For many the grand rupture of deconstruction was like divine revelation, minus of course the divine. With the old-growth forest razed, there was nothing to do but begin determining the new shape of the land. David Richter, in The Critical Tradition, says, “Derrida’s system of freeplay, like the philosophy of Nietzsche, is ‘joyful’ in its affirmation of the power of the will to assign and alter all values. For Derrida, the lack of a center betokens freedom, not the loss of security. The Derridean is an adventurer who must abandon certainty for chance in following the ‘trace’ — the chain of signifiers — wherever it leads.”
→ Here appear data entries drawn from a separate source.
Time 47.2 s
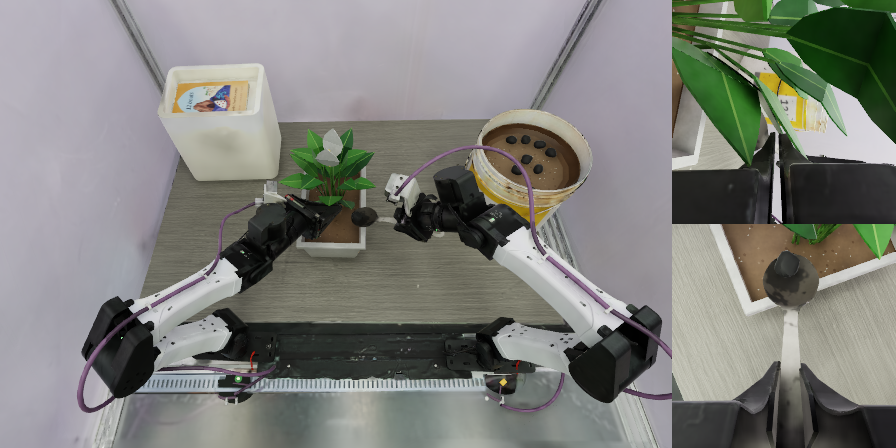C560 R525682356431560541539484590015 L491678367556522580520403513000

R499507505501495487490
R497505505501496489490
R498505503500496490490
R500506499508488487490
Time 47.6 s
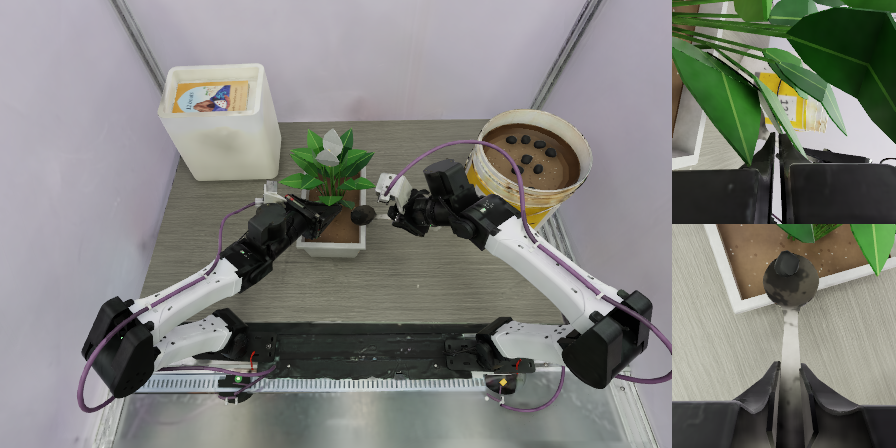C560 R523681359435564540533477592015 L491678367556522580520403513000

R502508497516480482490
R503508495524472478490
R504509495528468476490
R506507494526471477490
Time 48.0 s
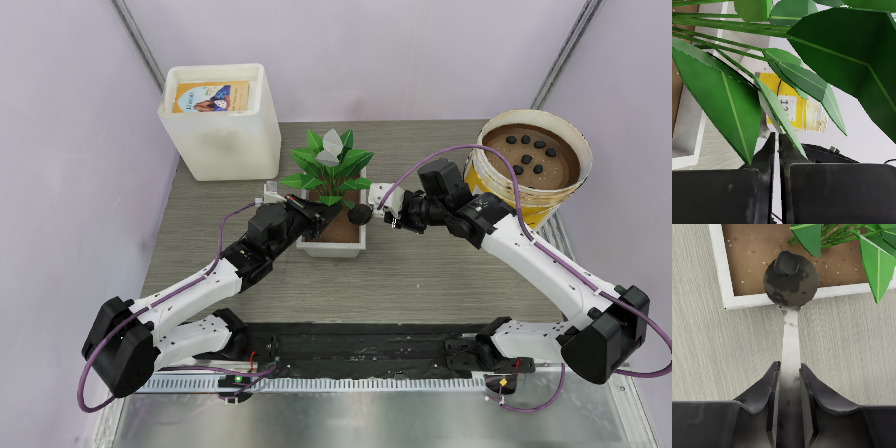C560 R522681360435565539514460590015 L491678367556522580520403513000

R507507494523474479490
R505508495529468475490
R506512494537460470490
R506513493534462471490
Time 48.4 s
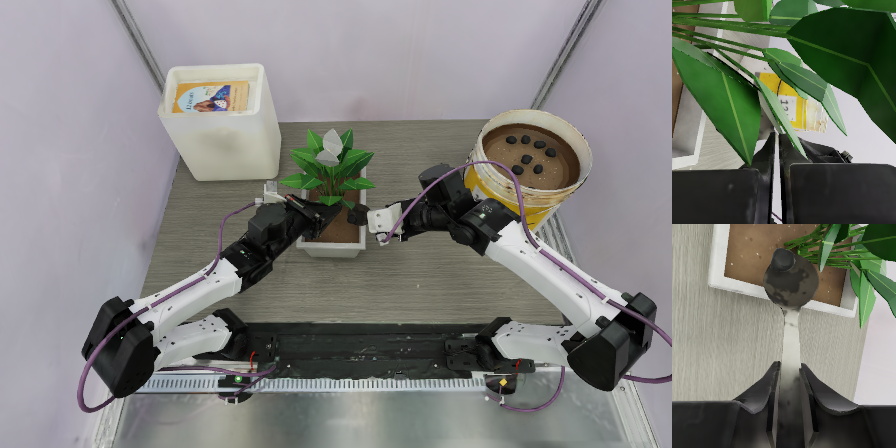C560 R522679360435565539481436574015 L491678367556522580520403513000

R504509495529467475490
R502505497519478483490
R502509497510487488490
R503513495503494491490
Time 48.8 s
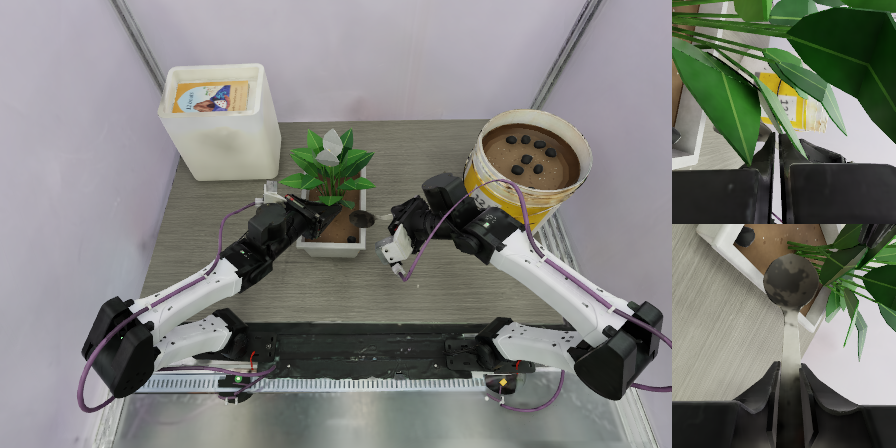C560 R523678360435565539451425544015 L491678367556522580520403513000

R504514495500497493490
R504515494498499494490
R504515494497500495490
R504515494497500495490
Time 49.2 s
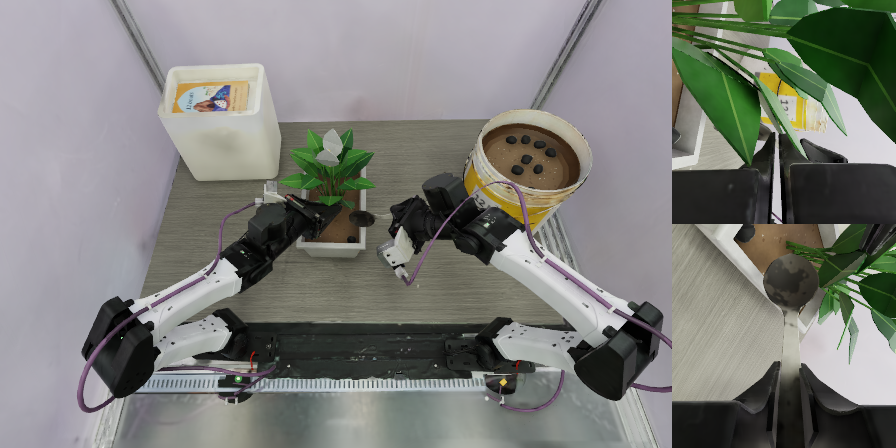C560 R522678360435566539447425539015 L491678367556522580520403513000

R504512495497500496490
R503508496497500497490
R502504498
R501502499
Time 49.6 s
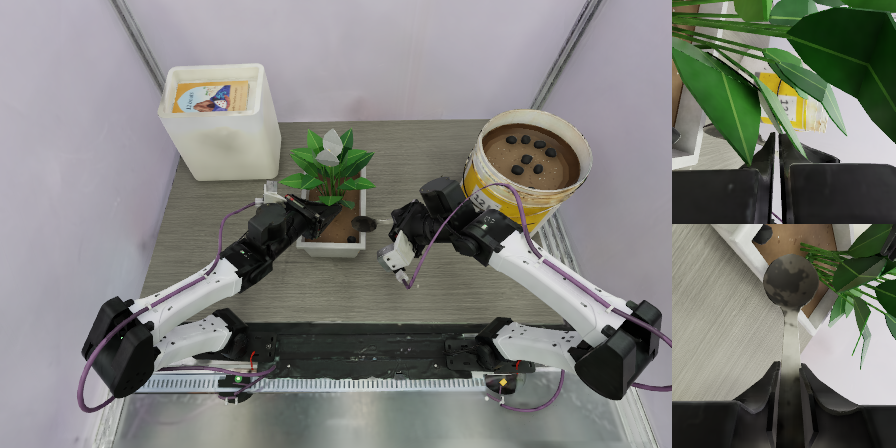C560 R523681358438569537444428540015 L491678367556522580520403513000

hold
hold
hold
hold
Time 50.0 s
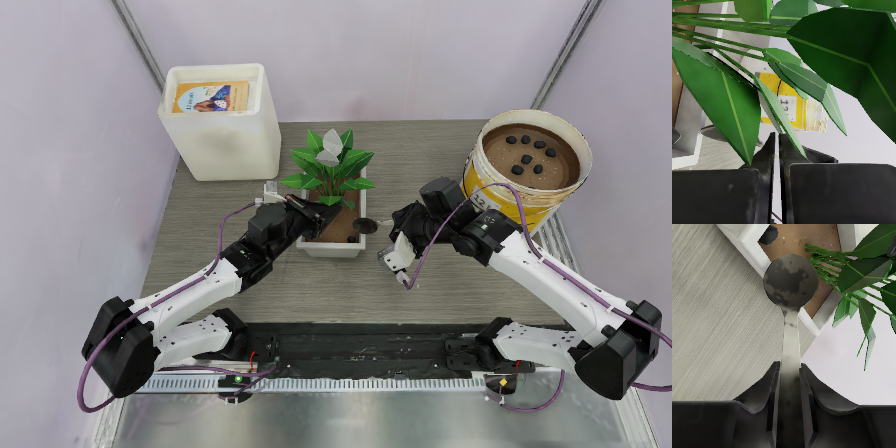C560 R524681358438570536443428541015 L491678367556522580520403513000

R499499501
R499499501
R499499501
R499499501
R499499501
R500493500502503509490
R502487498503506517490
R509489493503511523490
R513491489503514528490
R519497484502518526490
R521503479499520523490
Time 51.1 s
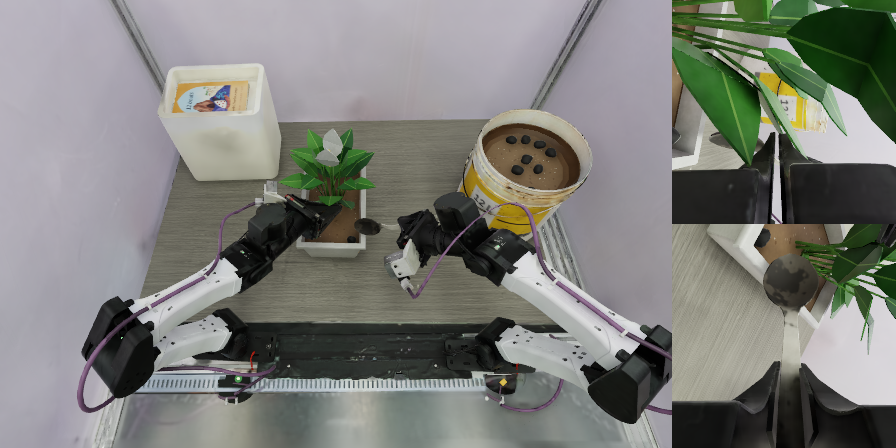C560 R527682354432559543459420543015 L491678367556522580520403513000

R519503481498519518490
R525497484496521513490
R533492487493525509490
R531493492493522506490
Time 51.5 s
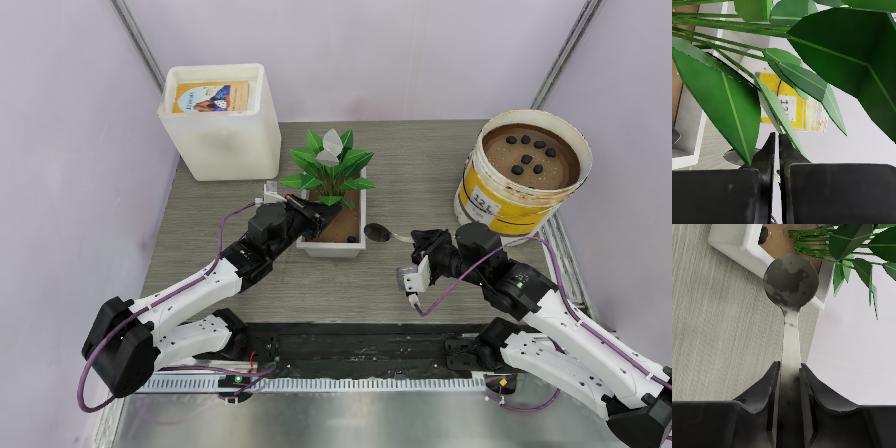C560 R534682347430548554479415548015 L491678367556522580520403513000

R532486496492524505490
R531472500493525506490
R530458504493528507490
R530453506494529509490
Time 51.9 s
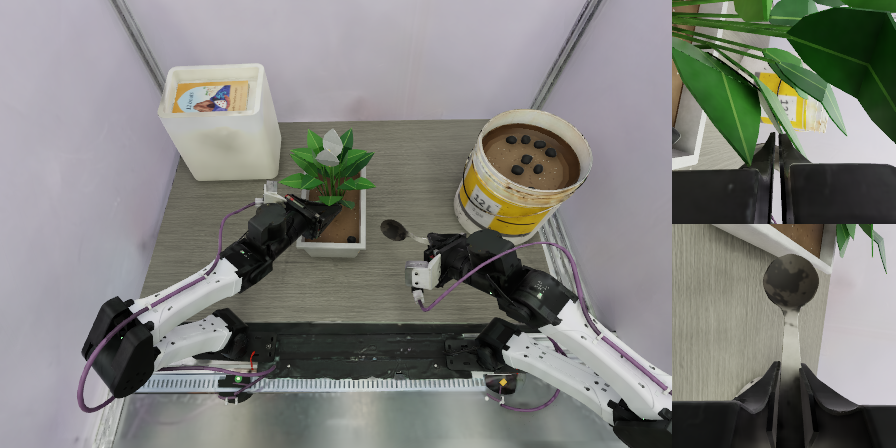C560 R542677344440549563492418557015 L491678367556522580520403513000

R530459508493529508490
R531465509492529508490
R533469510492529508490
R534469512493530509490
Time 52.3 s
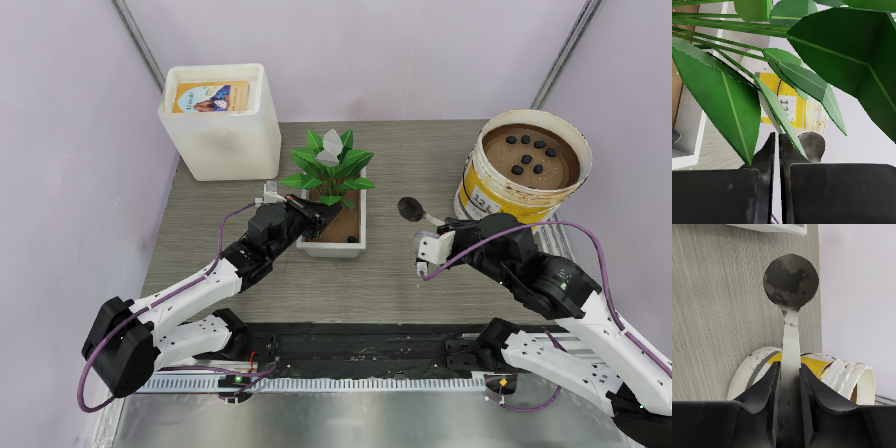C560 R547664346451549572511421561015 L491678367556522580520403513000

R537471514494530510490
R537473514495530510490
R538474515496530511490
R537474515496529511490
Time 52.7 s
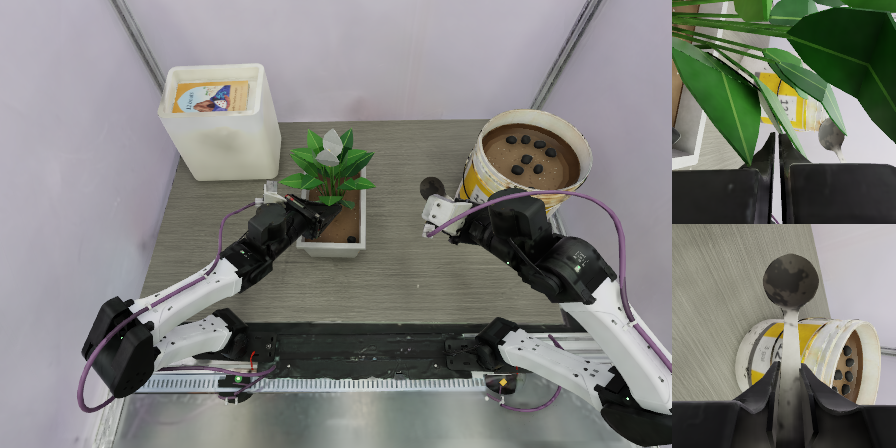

Following the chain of signifiers has certainly led to a proliferation of ideas, as was demonstrated at the conference by the astounding variations of topic and focus from the presenters. Papers went in all directions, from discussions of justice, responsibility and nationality, to archiving, television, to new ways of reading literature and engaging with film and art, to appropriations of Hegelian philosophy and interpretations of historiography, to questions about the relevancy and justification of the university as an authoritative institution.

Sessions at the U of M conference were definitely not for the uninitiated, as most of the discussions were conceptually and terminologically complex, assuming extensive prior knowledge and understanding of Derrida’s work.

Spread over four days and multiple venues at the university, the conference provided a fantastic opportunity for scholars and students from different countries, universities, disciplines and occupations to meet, discuss and debate their various engagements with Derrida’s theories.

Lisa Muirhead, production manager for Mosaic, was very pleased with the international turnout. “Everywhere you turn there are different accents,” she said, as the room filled with academics anticipating the address by keynote speaker Michael Naas, from the department of philosophy at DePaul University in Chicago. At the beginning of his address about Fictions of Self, State, and a Sovereign God, Naas admonished the crowd to continue pressing forward with their work. He added, wisely, a word of caution to the Derridean community about the danger of reifying Derrida into the very phantasm of authority that he spent his life’s work trying to dispel. “Following Derrida’s thinking about the phantasms of self, state and the sovereign God,” said Naas, “I would inevitably conclude that in a time such as ours when the powers of the phantasms show no sign of abating, a thought like Derrida’s becomes all more vital . . . now may really be the time to be following Derrida. I say that, I hope, without phantasm or illusion.”